Когда почувствовал себя предателем, долго не мог понять, кого предал; догадался, но поздно. Повзрослел. Осудило время. Срок впаяло пожизненный.

– Я нашел в тебе ошибку.

– Это не ошибка.

– А что это?

– Это я.

– Ты откуда?

– Из четырех согласных.

– А куда?

– Туда, где гласных столько, сколько и согласных.

Инопланетянин

Меня нет, когда не люблю. Если заставляют любить всех, ощущаю себя космонавтом, которого вынудили покинуть Землю. Когда люблю одну единственную, знаю, что на Земле.

Сестра

Жили-были два брата на свете, одного звали Рай, другого Ад. Сестра у них была неуёмная, неудобная, по имени – Жизнь.

Рай, улыбаясь, твердил:

– Прошлое пришло.

Ад командир был еще тот, с утра орал:

– Настоящее настало.

Сестре хватало ума братьев не слушать.

Мнения

Мне ни я. Мне дают других, мое «Я» мешает им. «Я» в «Мы». Ямы. «Мы» могила «Я». Из ям выбираться не просто, мыслей в ямах собственных нет. Остается наслаждаться глубиной других.

Три сезона жизни

Пока есть женщины – это настоящее. Когда приходят бумага с пером, наступает будущее. С прошлым проще – оно всегда.

Непростое занятие

Россия висит на волоске Господа. Порой кажется, ее из стороны в сторону кидает, шатает от нетрезвости, вот-вот сорвется в пасть бездны – и всё с Россией. Господь этим маятником время отмеряет миру.

Для кого-то она – страна, на самом деле Россия – мера риску, терпению, поиску справедливости. Для меня она – Родина, я доля ее секунд. Скоро уходить, пусть на мое место Солнце света еще прольет, пространства в ее амплитуде хоть отбавляй, тепла не хватает людям.

Россия висит на волоске Господа, только он знает, какое это непростое занятие – быть русским в его делах. Мы и полуживые ему служим и никому боле. Русским быть больно, время из нас колокола отливает, другого металла у Господа не нашлось.

Два моря

Ты часто просила рассказать, как всё происходило. Я обычно отнекивался. О чем говорить, если любовь абсолютно гола, без слов, без нарядов тела. В постель ложились два одиноких моря с разных углов Земли, не позволяя ни лишних звуков, ни движений.

Белая простынь тишины скрывала утехи прошлых увлечений. Лежали, разглядывали каждый свой потолок, пытаясь совместить в единый. Ты не выдерживала, переворачивалась со спины на бок и ждала. Я медлил, держал паузу, пока само тело не отзывалось на поворот.
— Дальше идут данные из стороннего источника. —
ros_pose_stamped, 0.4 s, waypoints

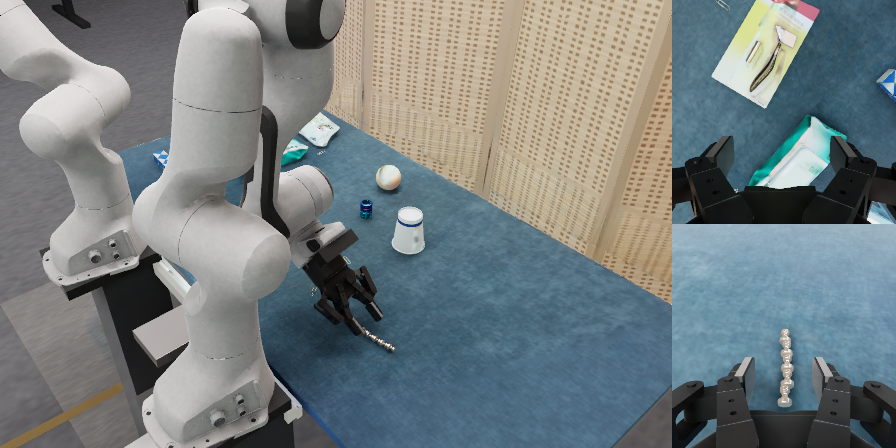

А дальше перрон вокзала и жажда поезда, который неторопливо выходил из тайной синевы горизонта. Он накатывал, ослепляя тобой. Его яркие огни завораживали ягодами грудей. Я старался удержать в памяти, запомнить мгновение встречи. Выбор губами огня и… два вагона сцеплены, дальше вместе – до сладостных потерь и горечи обретений.